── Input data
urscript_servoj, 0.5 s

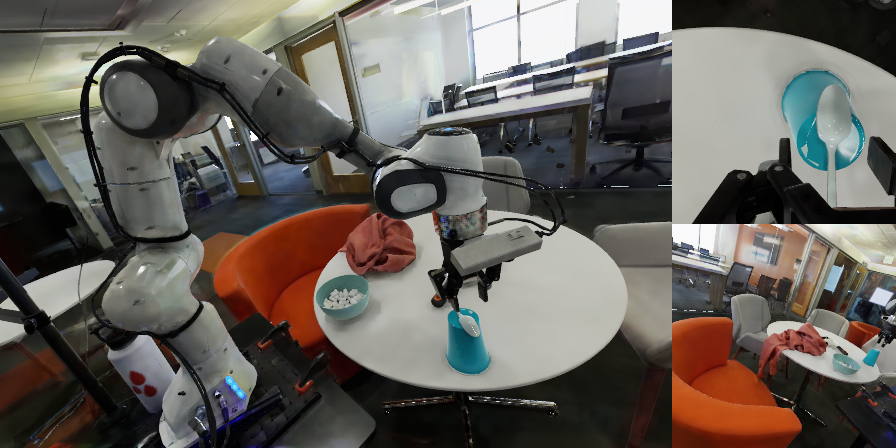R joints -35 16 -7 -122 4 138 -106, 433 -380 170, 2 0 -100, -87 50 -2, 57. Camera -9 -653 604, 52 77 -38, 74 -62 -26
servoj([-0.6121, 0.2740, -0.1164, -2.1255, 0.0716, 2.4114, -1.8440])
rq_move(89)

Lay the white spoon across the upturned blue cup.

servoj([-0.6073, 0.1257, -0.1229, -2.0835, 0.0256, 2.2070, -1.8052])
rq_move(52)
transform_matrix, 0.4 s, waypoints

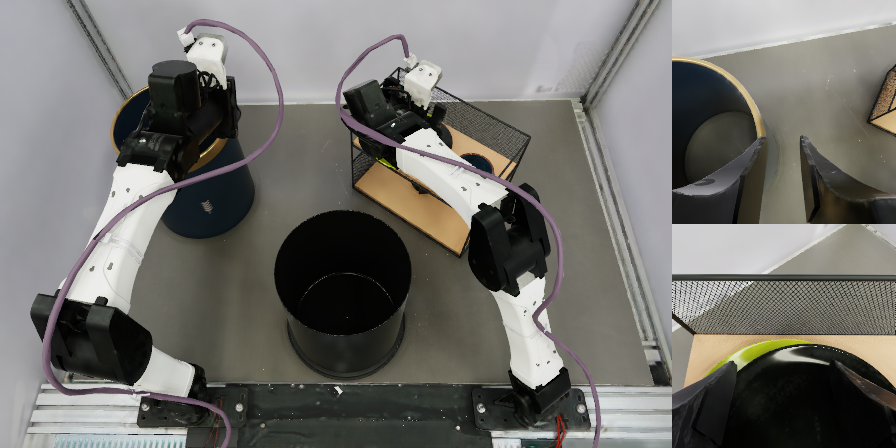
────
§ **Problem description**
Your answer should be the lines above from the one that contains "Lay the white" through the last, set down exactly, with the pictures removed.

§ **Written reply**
Lay the white spoon across the upturned blue cup.

servoj([-0.6073, 0.1257, -0.1229, -2.0835, 0.0256, 2.2070, -1.8052])
rq_move(52)
transform_matrix, 0.4 s, waypoints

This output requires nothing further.